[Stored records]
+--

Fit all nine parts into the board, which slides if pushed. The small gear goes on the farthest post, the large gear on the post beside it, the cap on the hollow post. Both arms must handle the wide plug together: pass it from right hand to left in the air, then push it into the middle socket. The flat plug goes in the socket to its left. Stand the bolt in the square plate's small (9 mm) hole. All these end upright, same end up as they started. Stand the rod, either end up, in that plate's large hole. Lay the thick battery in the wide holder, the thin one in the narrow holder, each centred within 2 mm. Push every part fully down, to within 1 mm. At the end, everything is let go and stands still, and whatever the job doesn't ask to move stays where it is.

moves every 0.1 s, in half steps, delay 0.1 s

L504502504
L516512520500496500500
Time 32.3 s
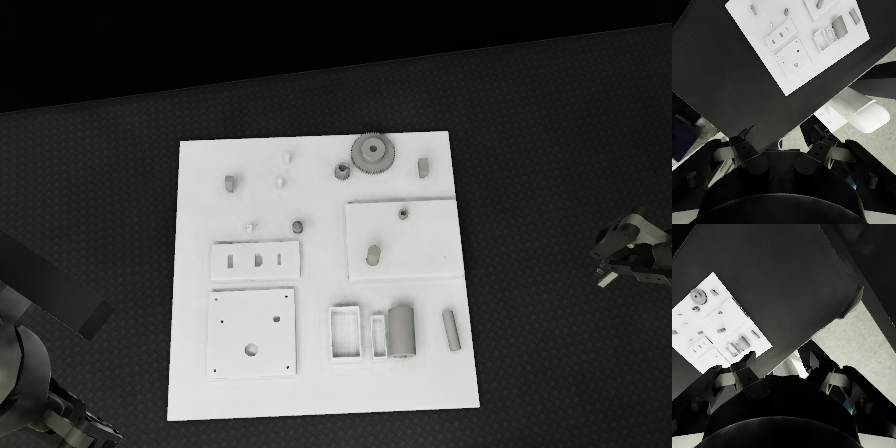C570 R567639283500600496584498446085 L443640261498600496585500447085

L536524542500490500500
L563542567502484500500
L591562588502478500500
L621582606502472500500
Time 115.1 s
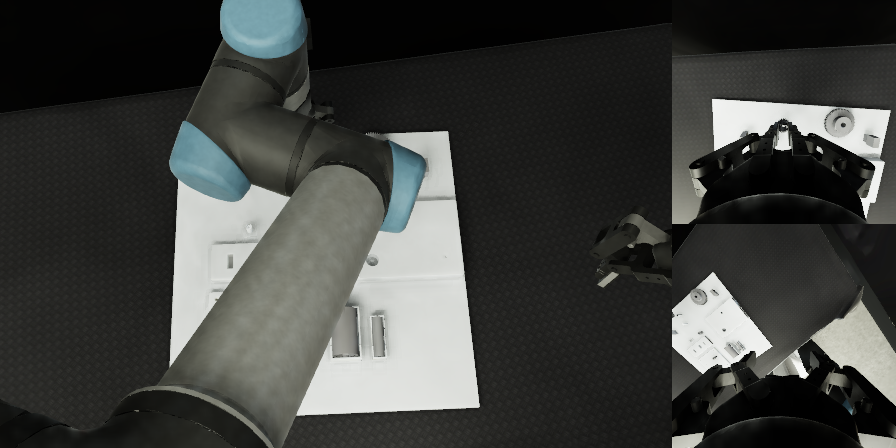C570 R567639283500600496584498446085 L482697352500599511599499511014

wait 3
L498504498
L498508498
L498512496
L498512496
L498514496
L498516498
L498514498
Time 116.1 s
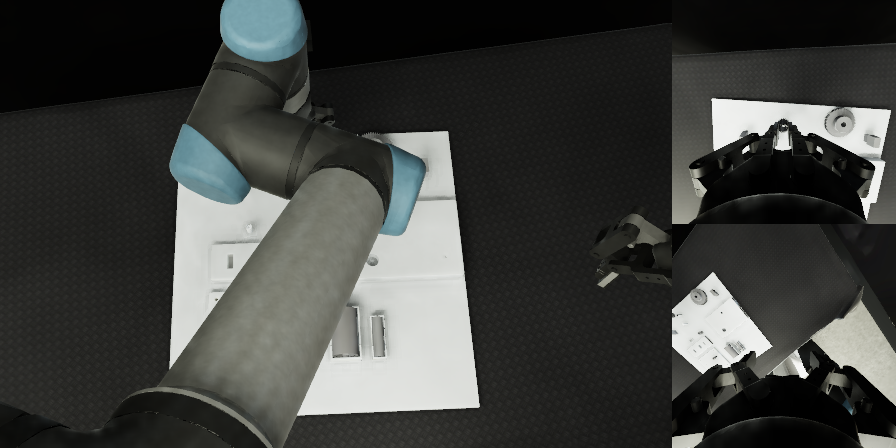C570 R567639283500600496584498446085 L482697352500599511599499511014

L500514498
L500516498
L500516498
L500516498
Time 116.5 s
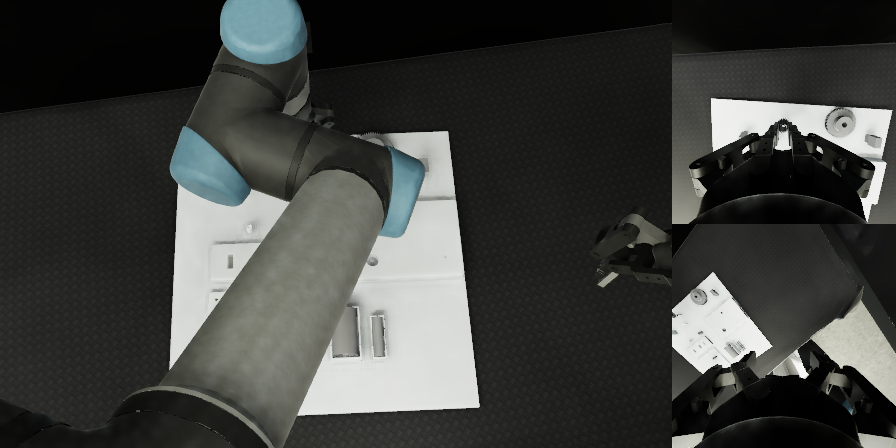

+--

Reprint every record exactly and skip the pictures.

Fit all nine parts into the board, which slides if pushed. The small gear goes on the farthest post, the large gear on the post beside it, the cap on the hollow post. Both arms must handle the wide plug together: pass it from right hand to left in the air, then push it into the middle socket. The flat plug goes in the socket to its left. Stand the bolt in the square plate's small (9 mm) hole. All these end upright, same end up as they started. Stand the rod, either end up, in that plate's large hole. Lay the thick battery in the wide holder, the thin one in the narrow holder, each centred within 2 mm. Push every part fully down, to within 1 mm. At the end, everything is let go and stands still, and whatever the job doesn't ask to move stays where it is.

moves every 0.1 s, in half steps, delay 0.1 s

L504502504
L516512520500496500500
Time 32.3 s
C570 R567639283500600496584498446085 L443640261498600496585500447085

L536524542500490500500
L563542567502484500500
L591562588502478500500
L621582606502472500500
Time 115.1 s
C570 R567639283500600496584498446085 L482697352500599511599499511014

wait 3
L498504498
L498508498
L498512496
L498512496
L498514496
L498516498
L498514498
Time 116.1 s
C570 R567639283500600496584498446085 L482697352500599511599499511014

L500514498
L500516498
L500516498
L500516498
Time 116.5 s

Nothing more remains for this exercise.